De tijd van de Maya’s wordt altijd onderverdeeld in 3 periodes: de preklassieke periode, de klassieke periode en de postklassieke periode.
De preklassieke periode begint in de tijd dat de Maya’s waarschijnlijk ontstonden, rond 1000 v. Chr. en eindigt ongeveer 250 n. Chr. De klassieke periode begint na de preklassieke periode en eindigt 900 n. Chr. De postklassieke periode eindigt bij de invasie van de Spanjaarden in Midden-Amerika in 1519 n. Chr.
De Maya’s ontstonden (waarschijnlijk) ongeveer rond 1000 v. Chr. in een gebied dat zich uitstrekte over het schiereiland Yucatán in Mexico, het tegenwoordige Guatemala en Belize en het westelijke deel van Honduras en El Salvador.
Waar de Maya’s precies vandaan komen weet niemand. Sommige mensen denken dat ze uit Zuid-Amerika komen. Er zijn namelijk veel overeenkomsten tussen het aardewerk uit Columbia en Ecuador en dat van de Maya’s. Andere denken dat het overlevenden zijn van het verzonken land Atlantis. Maar de meeste mensen denken dat de Maya’s afstammen van de Olmeken.
De Olmeken waren de eerste hoogcultuur in Midden-Amerika. Een hoogcultuur is een volk of stam die goed ontwikkeld is en meestal ook kan schrijven.
Veel mensen denken dat er groepjes Olmeken zijn verhuisd naar een andere plaats. Zij namen waarschijnlijk ook spullen mee van de Olmeken. Er zijn veel overeenkomsten tussen de volken van die tijd en de Olmeken, daarom denken wetenschappers dat de Olmeken het begin van alle volken daar zou zijn.
Volken die er nog meer in die tijd leefden: de Mixteken, de Zapoteken en de Azteken. Zij komen waarschijnlijk ook van de Olmeken.
De steden van de Maya’s begonnen als kleine dorpjes met hutjes van leem en een rieten dak. Rond het jaar 400 v.
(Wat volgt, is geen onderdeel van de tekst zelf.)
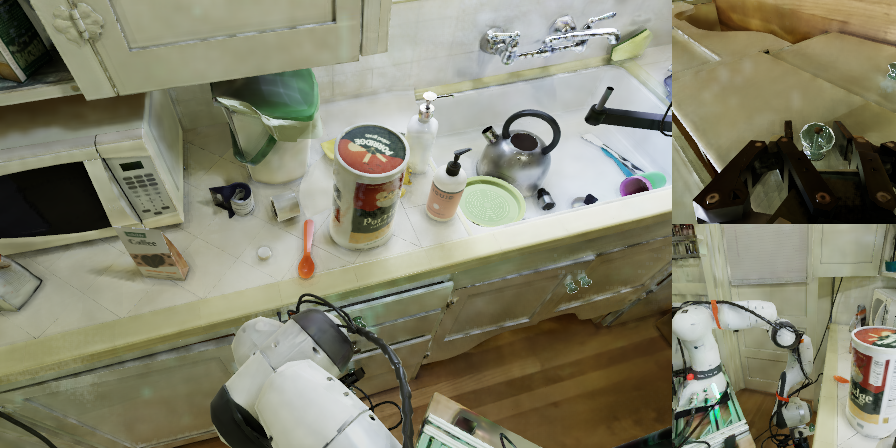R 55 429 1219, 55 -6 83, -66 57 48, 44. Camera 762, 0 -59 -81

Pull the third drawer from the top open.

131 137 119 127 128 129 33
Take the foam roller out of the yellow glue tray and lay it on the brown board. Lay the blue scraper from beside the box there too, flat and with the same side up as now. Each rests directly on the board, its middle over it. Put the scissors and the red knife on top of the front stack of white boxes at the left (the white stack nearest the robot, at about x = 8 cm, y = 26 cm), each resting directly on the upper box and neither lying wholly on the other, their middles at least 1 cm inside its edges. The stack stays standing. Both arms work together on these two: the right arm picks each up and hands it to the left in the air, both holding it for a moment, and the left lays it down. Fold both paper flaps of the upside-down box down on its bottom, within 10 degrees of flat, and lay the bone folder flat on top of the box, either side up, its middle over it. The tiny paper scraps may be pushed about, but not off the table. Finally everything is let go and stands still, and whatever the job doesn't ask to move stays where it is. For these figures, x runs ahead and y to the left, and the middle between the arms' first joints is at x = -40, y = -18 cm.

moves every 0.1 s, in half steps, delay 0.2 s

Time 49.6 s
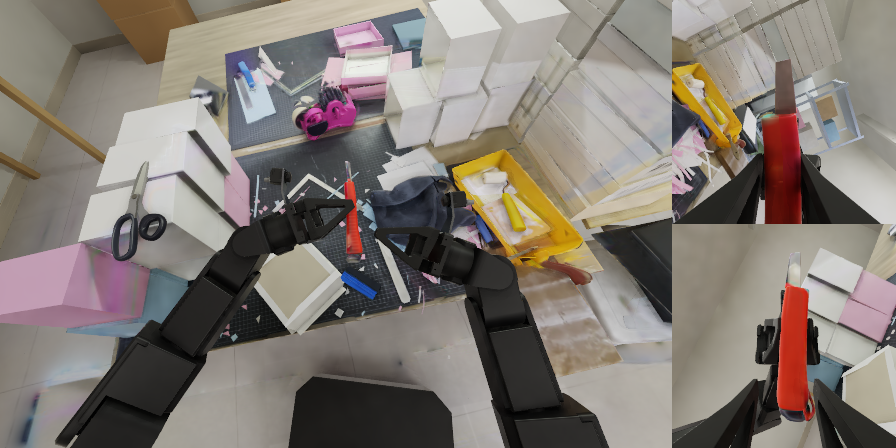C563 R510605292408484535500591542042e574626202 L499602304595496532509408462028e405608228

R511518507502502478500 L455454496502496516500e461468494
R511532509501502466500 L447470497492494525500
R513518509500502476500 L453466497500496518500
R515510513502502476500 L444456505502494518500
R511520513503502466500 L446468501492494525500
Chr. veranderden de dorpjes in ceremoniële centra waar rituelen werden uitgevoerd. Later zou dit uitgroeien tot een prachtige stad met een eigen bouwstijl.
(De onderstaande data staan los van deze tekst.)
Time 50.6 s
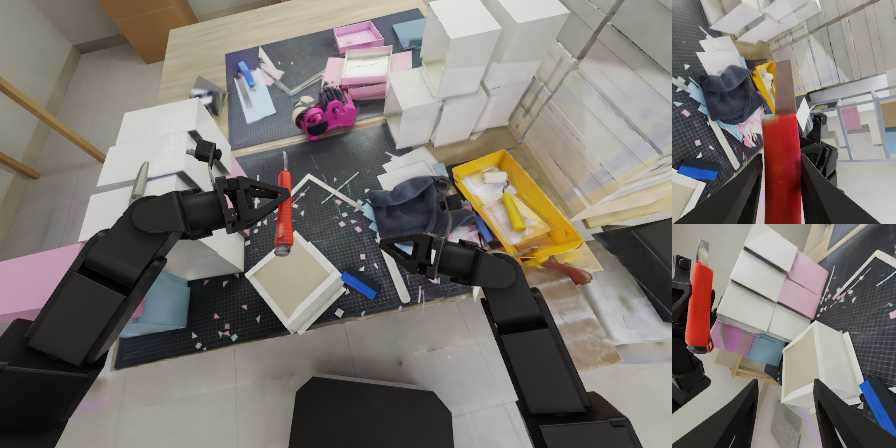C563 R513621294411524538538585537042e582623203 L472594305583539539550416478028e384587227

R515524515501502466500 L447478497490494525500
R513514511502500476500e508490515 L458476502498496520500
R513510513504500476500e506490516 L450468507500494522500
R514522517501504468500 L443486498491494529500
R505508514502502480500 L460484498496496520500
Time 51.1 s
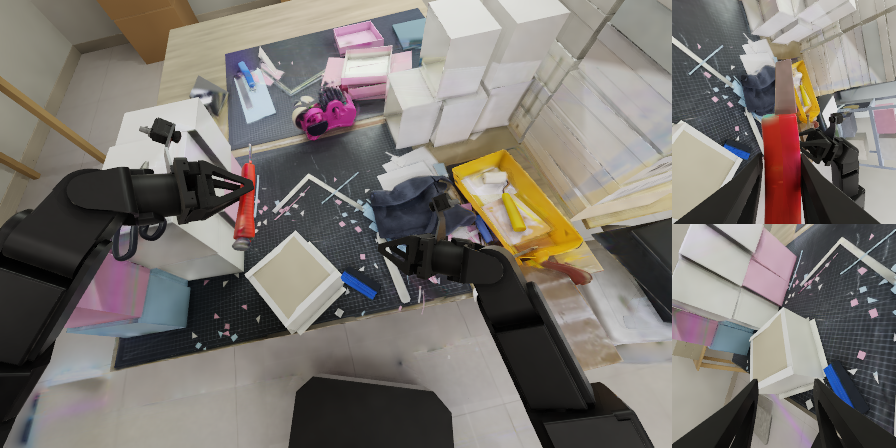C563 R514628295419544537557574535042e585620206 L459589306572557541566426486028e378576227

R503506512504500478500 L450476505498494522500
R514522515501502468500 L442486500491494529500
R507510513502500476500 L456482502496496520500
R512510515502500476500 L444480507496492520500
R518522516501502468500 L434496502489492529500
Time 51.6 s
Rond 300 v. Chr. begonnen de Maya’s hun beroemde piramidetempels en andere grote gebouwen en tempels te bouwen. Dan begint ook de grootste bloeitijd van de Maya’s en hun steden. De steden worden steeds groter en de handel groeit en deze brengt daarom steeds meer op.
Als je bij de Maya’s als kind wordt geboren en je vader was een gewone werker zoals boer of houtsprokkelaar werd je dat meestal ook (als jongen dan). Je woonde dan in een kleine hut buiten de stad. Maar soms lukte het iemand die geen hoge functie had toch om koning te worden. Na de gewone werkers kwamen de geleerden en kunstenaars. Daarna de handelaren, zij werden erg gerespecteerd omdat zij veel informatie en nieuws uit verre streken meebrachten. Helemaal boven aan stond de koning van de stad. Hij was de belangrijkste man van de stad.